Saudi Arabia Economics: 1Q19 budget outturn – Aramco’s large dividend drives fiscal balance into surplus
1Q surplus driven by one-off growth in oil revenues
Saudi Arabia’s 1Q19 fiscal balance registered an unexpected surplus of SAR27.8bn (USD7.4bn, 0.9% of GDP), thanks primarily to a sharp (48% Y-o-Y) rise in oil revenues. The surplus came as a surprise, given that oil prices actually fell 6% Y-o-Y during the quarter and crude oil production was up only 2%. Finance Minister Mohamed Al-Jadaan had earlier clarified to Bloomberg that this sharp rise was driven by a special dividend from Aramco, despite the budget having also received dividends from the oil giant last year; this year, however, the dividend, for some reason, was larger. This probably shows the changing nature of transfers from Aramco to the budget, given that the oil giant has recently included not just its receipts from exports, but also its earned profits from other businesses, including petrochemicals and natural gas, in addition to local sales of petroleum products. In our view, such a change makes it all the more difficult to project oil revenues in the future, unless Aramco starts to publish its quarterly results as well.

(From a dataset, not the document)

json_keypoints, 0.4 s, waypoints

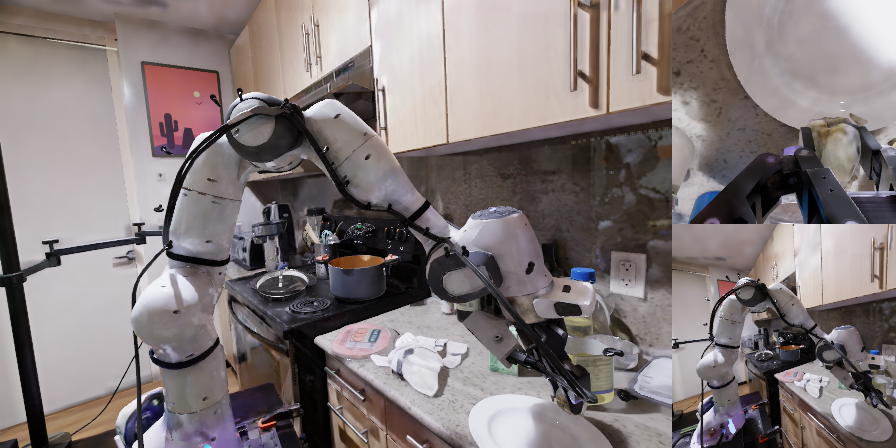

Non-oil revenues were also quite strong in 1Q, thanks partially to expat levy
Overall, revenues were also boosted by a sharp 46% Y-o-Y increase in non-oil revenues, primarily driven by growth in taxes on goods and services. The latter grew by a whopping 82% Y-o-Y, which is particularly strong, considering the high base from last year, when it saw a fourfold increase. There are no breakdowns available, but we speculate the increase could have mainly emanated from the increase in expat levy, which the gov’t estimated will double revenues from that fee in 2019, as well as a widening of the value-added tax base, by including businesses with turnover of less than USD100k a year. The sharp growth in non-oil revenues meant the non-oil fiscal deficit narrowed for the first time in more than a year, falling 5% Y-o-Y to SAR141bn, equivalent to 7.1% of non-oil GDP, compared to 7.7% a year earlier.
Year starts off with a healthy growth in spending
1Q19 saw a decent start of the year in terms of spending when compared to the previous couple of years (for which quarterly data is available). This is especially the case in terms of quality of the spending: capital spending is up 12% Y-o-Y in 1Q19, having contracted in the same quarter last year, providing some marginal support to the gradual pick-up in economic activity we have been seeing since the beginning of the year. In addition, there was also healthy growth in wages (up 8%) and social spending, especially on cash transfers within the Citizen Account. While strong growth in capital spending is set to continue, considering that the gov’t has budgeted for a 25% Y-o-Y increase for the year, it is not clear whether growth in wages will continue, given that the gov’t has actually budgeted for a 4% Y-o-Y decline in wages.
Slightly better fiscal outlook for 2019; challenges remain
Recording an unexpected surplus in 1Q19 is positive, especially considering that oil prices were well below our estimated budget breakeven oil price of USD74/b. We, therefore, foresee some upside risk to our current fiscal deficit forecast of 4.9% of GDP, which is based on an oil price assumption of USD70/b. Nevertheless, we foresee the budget going back into surplus as the Aramco dividend is not set to be recurrent. The narrowing of the non-oil fiscal deficit is also a positive surprise, though we also remain unsure whether it will be repeated in the next quarters, given the one-off nature collection in the expat levy. In all cases, the budget remains still notably dependent on oil for its stability and, at current oil prices, does not have the capacity to support ambitious spending plans, which are, therefore, set to be funded and delivered mostly by the Public Investment Fund (PIF).